Awww, shucks! Harrow County was a good school. Much too good for me, I'm afraid! I didn't do well in environments where I was told what to do. School particularly. It was a great place to live. My old mum still lives in the area, although I left a long, long time ago. There's almost none of my family left in North London, other than when Spurs are playing. It was definitely a cool place to live and I have a lot of happy memories of it. However, when I suggested to Mrs B that we move north of the river, she freaked out! My best mate's older brother played in goal for Wembley FC and we used to go and watch them train. So, lots of sports and outside areas to go mad in. I hope it's just the same for kids today.
The tweet from BBC Sport was inundated with comments from the owners of North London's second-biggest stadium showing classic signs of emasculation ...or, you know, being the average Nomad on Twitter, which has basically been the same thing the last couple of years
All that remains now for them to cling to is no CL, and the "1 bn" rubbish. We will know about the first come May, and for the second the first (partial) refute of that will be in June (with act 2 exactly a year after that) .
On the subject of financial prudence; I'm not sure if this has been posted elsewhere but this is a fascinating (and scary) article which provides detailed insight into the epidemic of overspending currently ravaging major household clubs as they recklessly gamble everything on a shot at dining back at the PL banqueting table. Blackburn, Bolton, Birmingham, Fulham, Reading and many more big clubs are in serious, serious trouble and could well go the way of clubs like Oldham, Swindon and Bradford in terms of drifting into total obscurity having once upon a dream enjoyed that banquet's cuisine. https://www.bbc.co.uk/sport/football/47691385
On the one hand you'd think Fulham would have a degree of protection due to promotion to the Premier League giving them a cash injection (and, by the looks of things, parachute payments) coupled with some of their high-profile signings being loanees, although for me the real worry is they had a deal with some agent acting as an intermediary last summer and that having all manner of hidden fees or crippling balloon payments waiting to rear their heads - with the double signing from Nice (namely Seri & Le Marchand) being the most likely source of these
I'm not sure what the parachute payments look like these days but I remember speaking to a Villa colleague of mine after they went down and he was saying how the payments don't really cover a penny more (usually less) than losses incurred through smaller gates, ticket price downgrades, drop in corporate and commercial sponsorship and less TV money.
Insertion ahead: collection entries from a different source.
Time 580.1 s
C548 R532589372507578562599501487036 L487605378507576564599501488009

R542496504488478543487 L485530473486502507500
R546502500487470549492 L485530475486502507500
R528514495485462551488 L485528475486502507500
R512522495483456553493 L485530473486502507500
When you add all of that up p.a it's a huge lump of cash. The payments assume that the recipient club has a sensible and sustainable wage and bonuses structure that can be tweaked and managed without having to offload 15 players in the space of one transfer window, which is fair enough.
Fulham will be due around £100m to £110m in tv payments, plus their sponsorship and gate receipts for this season. They spent over £100 in the transfer windows and sacked two managers plus coaching staff. Then they had the higher wages to pay. Their is s real chsnce that they will go down financially worse off than they were 12 months ago. Huddersfield is the complete opposite with their 2 year stay as are Cardiff (if they go down). Fulhsm could be in deep deep **** after their lack of sensible spending last summer!
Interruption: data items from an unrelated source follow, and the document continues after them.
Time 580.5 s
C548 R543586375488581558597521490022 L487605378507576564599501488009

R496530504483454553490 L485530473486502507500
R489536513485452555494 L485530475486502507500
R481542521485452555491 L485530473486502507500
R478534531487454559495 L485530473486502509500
Considering the way Cardiff are acting over the Sala fee, it wouldn't surprise me if Willie McKay slipped a few hidden fees in that deal that they're trying to get out of
Them clubs you have named are no way on the level of the top English clubs in any way shape or form. We are ever presents in the PL, youve just named a bunch of extremely average yo yo clubs. We have been milking the PL cash cow every year whilst being top of the net spend stakes ...i dont think all of a sudden if we show some ambition on the pitch that our future as a club is in turmoil.
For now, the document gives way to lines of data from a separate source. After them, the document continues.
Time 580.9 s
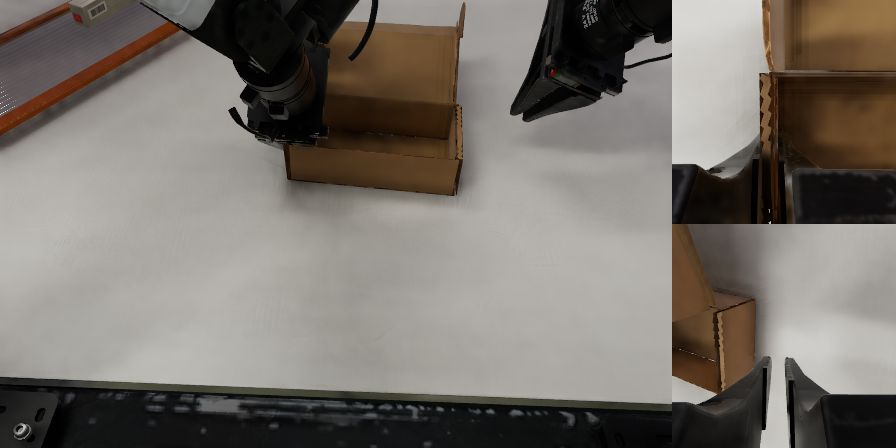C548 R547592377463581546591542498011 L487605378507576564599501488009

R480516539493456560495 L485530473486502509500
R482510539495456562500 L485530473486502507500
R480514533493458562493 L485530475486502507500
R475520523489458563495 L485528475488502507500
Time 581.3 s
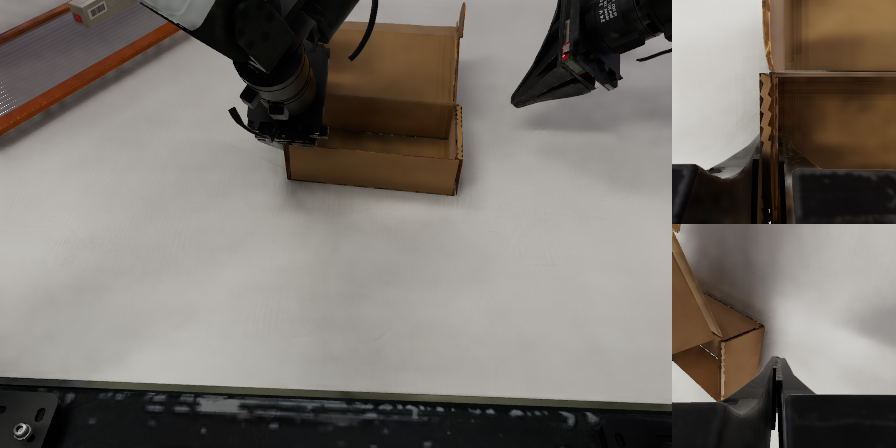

Didn't mean it as a citation of proof in favour of our lack of spending Dona. You know me - I'm firmly in the camp of: we made a terrible mistake showing little to no ambition over the past 3 or 4 transfer windows, and the odd £30-40m investment here and there isn't going to plunge the club into financial turmoil overnight. I was posting it more as an article of interest although what I will say is that it vindicates Levy's approach to wage structure. Once upon a time there wasn't that much difference between us and Villa in terms of performance level and global support. Leeds too. Yet look where they are and look where we are today. The latter could yet win automatic promotion to end their decades in the wilderness, but the former can only hope for another play-off roulette at best. And if they screw up again, all of the financial problems they had last summer will hit again just harder. And all of that boils down to overpaying dross. Unless you are a billionaire's plaything or have global support equivalent to United or Liverpool, that wage bill has to be sustainable or else you are gambling with the club's future year on year. All it takes is a flash in the pan failure like Juande Ramos to get a good club relegated and the wage bill will cripple you within a season.